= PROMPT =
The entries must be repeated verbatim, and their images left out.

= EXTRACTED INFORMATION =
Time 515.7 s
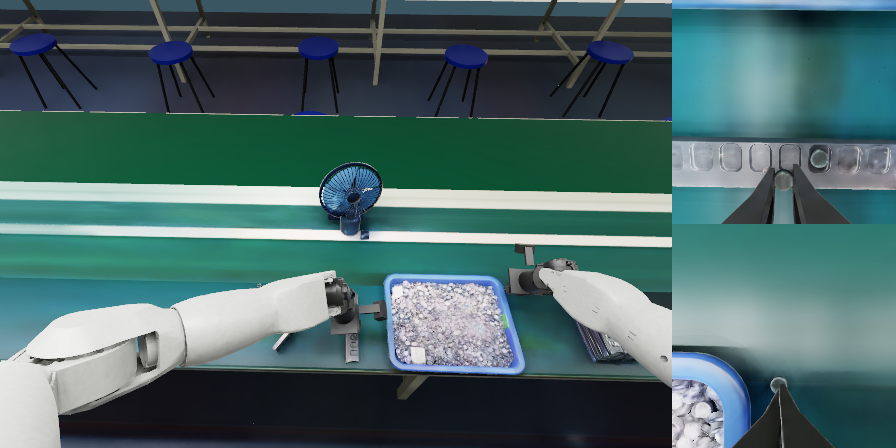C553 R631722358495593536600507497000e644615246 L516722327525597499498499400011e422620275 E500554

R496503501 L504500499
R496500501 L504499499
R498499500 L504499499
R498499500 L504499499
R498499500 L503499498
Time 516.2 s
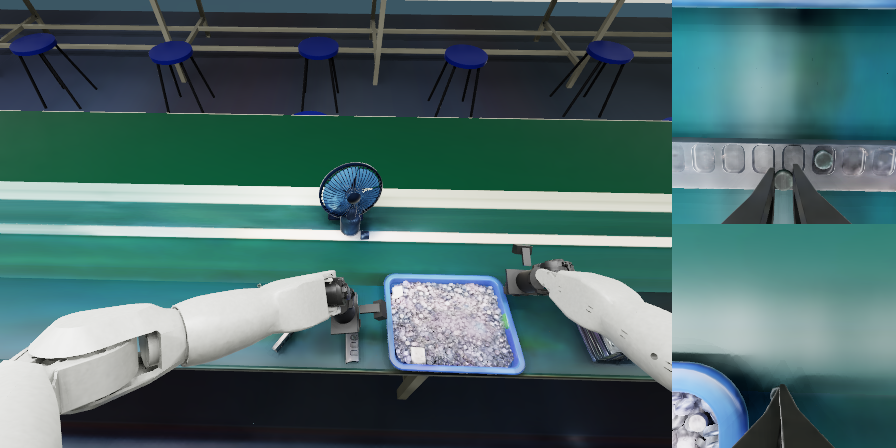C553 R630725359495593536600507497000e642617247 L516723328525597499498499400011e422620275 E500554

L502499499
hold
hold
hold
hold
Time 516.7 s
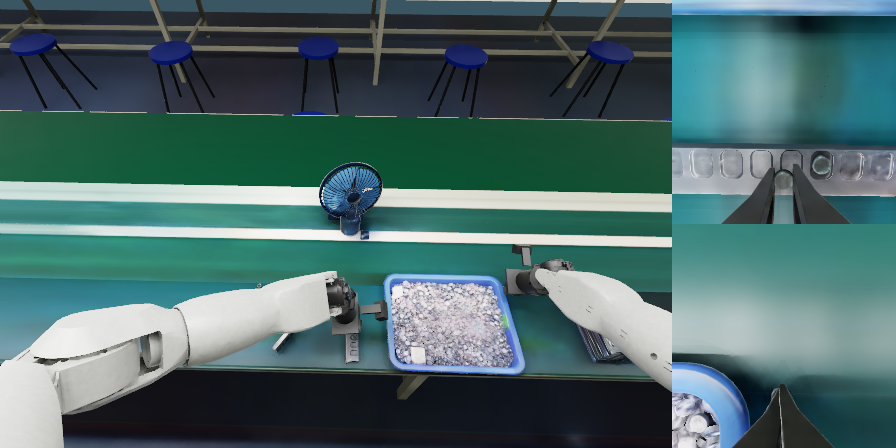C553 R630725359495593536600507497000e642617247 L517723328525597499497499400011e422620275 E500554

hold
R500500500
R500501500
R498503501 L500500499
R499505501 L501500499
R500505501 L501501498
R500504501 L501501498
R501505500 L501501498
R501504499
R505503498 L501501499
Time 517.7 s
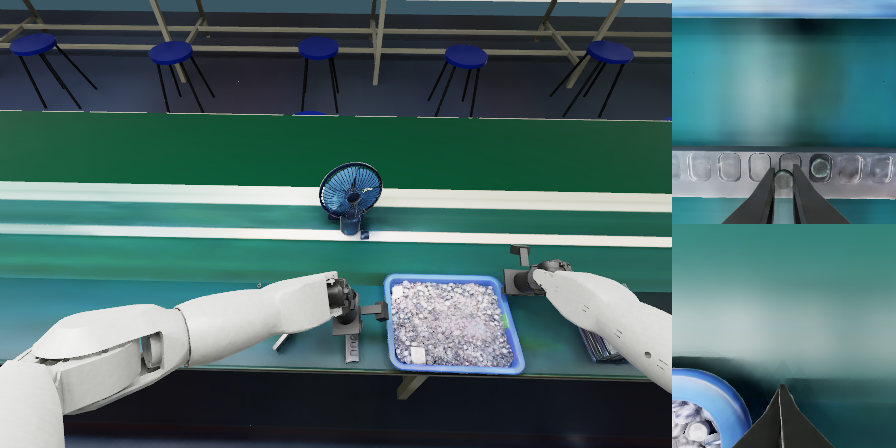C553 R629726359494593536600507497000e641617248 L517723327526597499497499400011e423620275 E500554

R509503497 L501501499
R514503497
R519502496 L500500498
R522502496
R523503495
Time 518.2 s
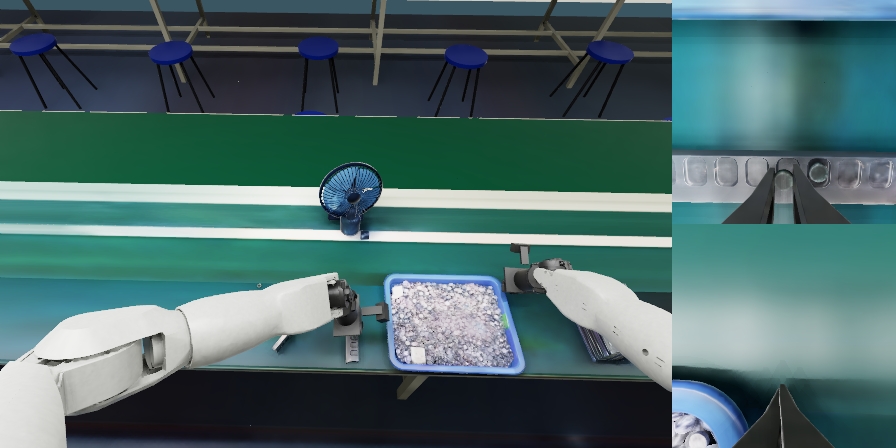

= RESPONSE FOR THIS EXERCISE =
Time 515.7 s
C553 R631722358495593536600507497000e644615246 L516722327525597499498499400011e422620275 E500554

R496503501 L504500499
R496500501 L504499499
R498499500 L504499499
R498499500 L504499499
R498499500 L503499498
Time 516.2 s
C553 R630725359495593536600507497000e642617247 L516723328525597499498499400011e422620275 E500554

L502499499
hold
hold
hold
hold
Time 516.7 s
C553 R630725359495593536600507497000e642617247 L517723328525597499497499400011e422620275 E500554

hold
R500500500
R500501500
R498503501 L500500499
R499505501 L501500499
R500505501 L501501498
R500504501 L501501498
R501505500 L501501498
R501504499
R505503498 L501501499
Time 517.7 s
C553 R629726359494593536600507497000e641617248 L517723327526597499497499400011e423620275 E500554

R509503497 L501501499
R514503497
R519502496 L500500498
R522502496
R523503495
Time 518.2 s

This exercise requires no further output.